96 Tests PN: A112239

Components:

45x Ab-conjugated beads (S5P2 - human MIP-1α Ab-bead). PN: A112239A. One vial containing 100 µL of anti-human MIP-1α conjugated to AimPlex Bead S5P2.

25x Biotin-detection Ab (human MIP-1α Biotin-dAb). PN: A112239B. One vial containing 100 µL of biotinylated anti-human MIP-1α.
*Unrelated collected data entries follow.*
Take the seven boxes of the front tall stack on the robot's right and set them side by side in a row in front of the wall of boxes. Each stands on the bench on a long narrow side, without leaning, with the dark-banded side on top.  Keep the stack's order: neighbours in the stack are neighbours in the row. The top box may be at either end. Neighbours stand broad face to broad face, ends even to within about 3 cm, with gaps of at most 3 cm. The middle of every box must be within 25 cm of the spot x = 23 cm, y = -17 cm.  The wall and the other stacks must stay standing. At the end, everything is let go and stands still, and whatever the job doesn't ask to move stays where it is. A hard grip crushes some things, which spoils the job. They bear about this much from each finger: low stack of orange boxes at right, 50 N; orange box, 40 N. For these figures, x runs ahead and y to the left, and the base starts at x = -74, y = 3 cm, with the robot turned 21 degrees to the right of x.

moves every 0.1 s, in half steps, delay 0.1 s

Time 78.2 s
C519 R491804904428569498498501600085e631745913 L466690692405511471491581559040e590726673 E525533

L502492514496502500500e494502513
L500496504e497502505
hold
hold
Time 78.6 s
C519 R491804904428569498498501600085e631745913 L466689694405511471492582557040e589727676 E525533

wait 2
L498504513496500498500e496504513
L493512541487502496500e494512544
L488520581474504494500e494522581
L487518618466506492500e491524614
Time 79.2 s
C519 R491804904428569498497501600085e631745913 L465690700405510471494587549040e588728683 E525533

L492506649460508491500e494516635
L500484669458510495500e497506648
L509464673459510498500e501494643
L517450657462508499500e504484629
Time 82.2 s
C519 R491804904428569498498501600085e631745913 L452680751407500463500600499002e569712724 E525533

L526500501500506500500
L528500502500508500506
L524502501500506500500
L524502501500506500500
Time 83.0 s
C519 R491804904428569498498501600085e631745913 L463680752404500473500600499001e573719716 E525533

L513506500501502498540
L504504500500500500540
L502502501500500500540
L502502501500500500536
Lyophilized Standard Mix-Human Group 3 Panel A, 8-Plex. PN: HG30008. One vial containing lyophilized recombinant human Fractalkine, LIF, TNFβ, VEGF-D, I-TAC, MIP-1α, MIP-1β, and TIM-1. Note: If multiple analyte kits on the above target list are ordered as a panel, only one vial of standard mix is supplied for those analyte kits.


Application: Optimal antibody pair and antigen standard for assaying human MIP-1α.  Can be multiplexed with other analytes in Human Group 3.  To be used in conjunction with the AimPlex NR Basic Kit (PN: P100001) and a diluent kit. Refer to the AimPlex Multiplex Immunoassay User Manual and kit inserts for the assay procedure.

Storage:  2-8 C in the dark.

Important: Sodium azide forms explosive compounds with heavy metals. These products contain <0.05% (w/w) azide which with repeated contact with lead and copper commonly found in plumbing drains may result in the buildup of shock sensitive compounds. Dispose in accordance with regulations from your institute.

For Research Use Only.  Not for use in diagnostic procedures.

Assay Specifications:

  • Sample types: Cell culture supernatant, serum, plasma, bodily fluid and tissue/cell lysate

  • Sensitivity (LOD): < 2 pg/mL

  • Quantitation range:

  • LLOQ: < 2pg/mL

  • ULOQ: > 2,000 pg/mL

  • Standard dose recovery: 70-130%

  • Intra-assay CV: < 10%

  • Inter-assay CV: < 20%

  • Cross-reactivity of analytes in Human Group 3: Negligible

  • Sample volume: 15 µL/test

Description:

Macrophage Inflammatory Protein-1α (Accession P10147) is a CC chemokine that binds to receptors CCR1, CCR4, and CCR5. MIP-1α and MIP-1β are chemoattractants and often function together in recruiting human T lymphocytes. MIP-1α is also a crucial mediator in the inflammatory process and elevated levels are associated with sarcoidosis and Idiopathic pulmonary fibrosis. MIP-1α is also involved in the formation of osteolytic bone lesions that occur in individuals with multiple myeloma, though many other cytokines like IL-6 are believed to play a role in the development of MM. Though as a potential indicator, it may demonstrate to be a key target cytokine for therapies.

References:

  1. Lentzsch S, Gries M, Janz M, Bargou R, Dörken B, Mapara MY. Macrophage inflammatory protein 1-alpha (MIP-1α) triggers migration and signaling cascades mediating survival and proliferation in multiple myeloma (MM) cells. Blood. 2003; 101(9): 3568-3573. Doi:10.1182/blood-2002-08-2383.

  2. Standiford TJ, Rolfe MW, Kunkel SL, Lynch III JP, Burdick MD, Gilbert AR, Orringer MB, Whyte RI, Strieter RM. Macrophage inflammatory protein-1 alpha expression in interstitial lung disease. J Immunol. 1993; 151(1): 2852-2863. PubMed 8360496.

  3. Taub DD, Conlon K, Lloyd AR, Oppenheim JJ, Kelvin DJ Preferential migration of activated CD4+ and CD8+ T cells in response to MIP-1 alpha and MIP-1 beta. Science. 1993; 260(5106): 355-358. Doi: 10.1126/science.7682337.